In the radar micro gesture recognition method based on the high-efficiency multidimensional attention neural network, the detection echo data of the radar is processed into the distance Doppler graph sequence through two-dimensional Fourier transform to serve as network input, then the multidimensional attention neural network based on the attention of joint space, channels and time is designed to effectively extract the input distance Doppler graph sequence, the multiscale space characteristics of the feature graph are effectively extracted by utilizing the multiscale convolution kernel, the compression-excitation mechanism is applied to the channel dimension to generate the channel attention weight, the Softmax layer is further utilized to establish the channel interactivity, the time self-attention module is provided to model the global frame number in the time dimension to obtain global time clues, the radar echo data is effectively and fully utilized, the problems that the existing network is insufficient in utilization of gesture echo data in complex scenes and the parameter quantity is large are solved, and the method has important engineering application value.

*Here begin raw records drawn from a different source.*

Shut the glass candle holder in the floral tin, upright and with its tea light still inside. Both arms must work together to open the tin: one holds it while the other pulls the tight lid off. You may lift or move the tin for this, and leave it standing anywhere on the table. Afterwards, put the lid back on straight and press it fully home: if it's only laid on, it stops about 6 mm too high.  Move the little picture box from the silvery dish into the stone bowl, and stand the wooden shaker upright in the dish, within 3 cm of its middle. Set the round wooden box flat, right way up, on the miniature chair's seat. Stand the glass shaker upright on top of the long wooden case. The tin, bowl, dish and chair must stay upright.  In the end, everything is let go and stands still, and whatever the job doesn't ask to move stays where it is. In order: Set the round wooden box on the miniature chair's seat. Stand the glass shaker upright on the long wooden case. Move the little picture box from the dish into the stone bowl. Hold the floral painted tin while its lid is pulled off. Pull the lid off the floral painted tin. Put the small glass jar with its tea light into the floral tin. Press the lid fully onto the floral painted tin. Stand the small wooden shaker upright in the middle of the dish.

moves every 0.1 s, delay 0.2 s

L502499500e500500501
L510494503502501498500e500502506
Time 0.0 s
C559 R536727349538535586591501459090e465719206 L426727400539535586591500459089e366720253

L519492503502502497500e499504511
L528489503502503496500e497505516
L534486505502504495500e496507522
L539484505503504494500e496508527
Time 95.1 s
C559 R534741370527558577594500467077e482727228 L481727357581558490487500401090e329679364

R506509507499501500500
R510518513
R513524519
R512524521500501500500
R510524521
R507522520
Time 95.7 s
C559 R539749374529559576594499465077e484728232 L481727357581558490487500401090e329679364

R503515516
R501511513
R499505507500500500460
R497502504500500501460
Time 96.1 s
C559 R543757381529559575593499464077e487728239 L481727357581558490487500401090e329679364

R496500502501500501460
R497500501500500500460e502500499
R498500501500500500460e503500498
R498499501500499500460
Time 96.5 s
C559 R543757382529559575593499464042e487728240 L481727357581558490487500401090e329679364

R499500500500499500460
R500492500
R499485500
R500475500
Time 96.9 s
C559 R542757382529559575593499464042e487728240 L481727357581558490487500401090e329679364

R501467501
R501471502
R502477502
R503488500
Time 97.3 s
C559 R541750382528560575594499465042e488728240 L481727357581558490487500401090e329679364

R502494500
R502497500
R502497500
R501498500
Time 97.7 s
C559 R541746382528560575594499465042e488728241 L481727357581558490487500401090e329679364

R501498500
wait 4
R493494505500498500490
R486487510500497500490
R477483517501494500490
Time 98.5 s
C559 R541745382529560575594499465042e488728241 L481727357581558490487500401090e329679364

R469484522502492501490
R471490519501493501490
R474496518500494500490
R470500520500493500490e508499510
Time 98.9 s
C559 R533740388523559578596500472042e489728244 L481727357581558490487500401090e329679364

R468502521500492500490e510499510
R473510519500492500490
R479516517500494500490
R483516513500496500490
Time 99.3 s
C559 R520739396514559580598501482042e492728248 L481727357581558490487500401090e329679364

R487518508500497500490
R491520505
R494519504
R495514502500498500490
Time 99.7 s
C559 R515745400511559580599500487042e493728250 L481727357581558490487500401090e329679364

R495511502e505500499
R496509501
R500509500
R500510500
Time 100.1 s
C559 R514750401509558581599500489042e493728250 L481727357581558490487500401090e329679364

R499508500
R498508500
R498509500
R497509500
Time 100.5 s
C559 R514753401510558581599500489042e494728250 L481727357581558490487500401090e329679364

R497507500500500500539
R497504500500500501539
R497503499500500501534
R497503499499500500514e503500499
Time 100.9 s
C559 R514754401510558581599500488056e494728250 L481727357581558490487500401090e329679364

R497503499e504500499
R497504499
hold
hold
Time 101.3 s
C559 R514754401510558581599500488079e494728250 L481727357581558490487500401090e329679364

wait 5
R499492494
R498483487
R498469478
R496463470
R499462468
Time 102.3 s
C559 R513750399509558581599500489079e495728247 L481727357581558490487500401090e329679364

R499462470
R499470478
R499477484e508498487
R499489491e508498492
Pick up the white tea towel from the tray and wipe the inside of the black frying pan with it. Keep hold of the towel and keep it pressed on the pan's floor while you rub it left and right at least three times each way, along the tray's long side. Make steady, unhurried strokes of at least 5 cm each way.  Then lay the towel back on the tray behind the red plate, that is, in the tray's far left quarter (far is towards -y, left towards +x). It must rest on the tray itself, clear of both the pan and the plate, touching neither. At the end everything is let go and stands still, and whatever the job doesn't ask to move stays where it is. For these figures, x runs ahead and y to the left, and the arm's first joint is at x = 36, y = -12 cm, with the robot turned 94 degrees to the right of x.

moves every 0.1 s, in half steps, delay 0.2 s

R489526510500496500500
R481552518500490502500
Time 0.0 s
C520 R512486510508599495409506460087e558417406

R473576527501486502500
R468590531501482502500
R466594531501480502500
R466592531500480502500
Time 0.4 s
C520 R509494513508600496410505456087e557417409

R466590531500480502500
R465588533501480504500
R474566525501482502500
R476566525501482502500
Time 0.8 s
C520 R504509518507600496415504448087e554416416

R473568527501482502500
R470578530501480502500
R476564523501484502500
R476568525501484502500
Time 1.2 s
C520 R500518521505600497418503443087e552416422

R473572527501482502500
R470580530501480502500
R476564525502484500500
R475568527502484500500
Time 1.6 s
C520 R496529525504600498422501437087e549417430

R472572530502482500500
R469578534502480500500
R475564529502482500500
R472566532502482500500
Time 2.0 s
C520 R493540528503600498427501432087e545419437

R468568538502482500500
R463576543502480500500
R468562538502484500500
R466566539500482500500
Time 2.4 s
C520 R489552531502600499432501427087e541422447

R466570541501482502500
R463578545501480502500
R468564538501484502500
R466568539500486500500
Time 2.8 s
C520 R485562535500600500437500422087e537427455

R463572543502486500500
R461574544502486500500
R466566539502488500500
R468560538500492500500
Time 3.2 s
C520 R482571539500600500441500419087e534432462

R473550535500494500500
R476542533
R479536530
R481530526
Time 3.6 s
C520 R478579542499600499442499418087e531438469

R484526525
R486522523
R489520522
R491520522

In one embodiment, the radar echo data includes an intra-pulse fast time and an intra-pulse slow time; performing two-dimensional Fourier transform and filtering processing on radar echo data to obtain a range-Doppler graph sequence of the detected gesture, wherein the range-Doppler graph sequence comprises the following steps:
Performing two-dimensional Fourier transform on the intra-pulse fast time and the intra-pulse slow time of the radar echo data to obtain a function of the distance and the speed of a target scattering point;
And filtering zero frequency components in the function of the distance and the speed of the target scattering point by using mean value filtering to obtain a Doppler graph sequence of the detected gesture.
In one embodiment, performing a two-dimensional fourier transform on the fast and slow intra-pulse times of the radar echo data to obtain a function of distance and speed of the target scattering point, includes:
Performing two-dimensional Fourier transform on the fast and slow intra-pulse times of the radar echo data to obtain a function of the distance and speed of the target scattering point as
Wherein N represents FFT conversion of slow time dimension performed every N pulse repetition periods T p, A l represents intensity of the first scattering point, R l is distance from the first scattering point to radar, v l is speed of the first scattering point, gamma is modulation frequency of a transmitted signal, L represents total number of target scattering points, and f i,fd represents fast timeAnd a representation of the slow time t m in the frequency domain after fourier transform, corresponding to the distance and velocity, respectively.
In one embodiment, constructing a multidimensional attention module from a global max-pooling layer, a global average pooling layer, and a split-splice convolution module includes:
Constructing a channel attention module according to the global maximum pooling layer and the global average pooling layer;
constructing a space attention module according to the segmentation and concatenation convolution module;
the temporal attention module is built from the global averaging pooling layer.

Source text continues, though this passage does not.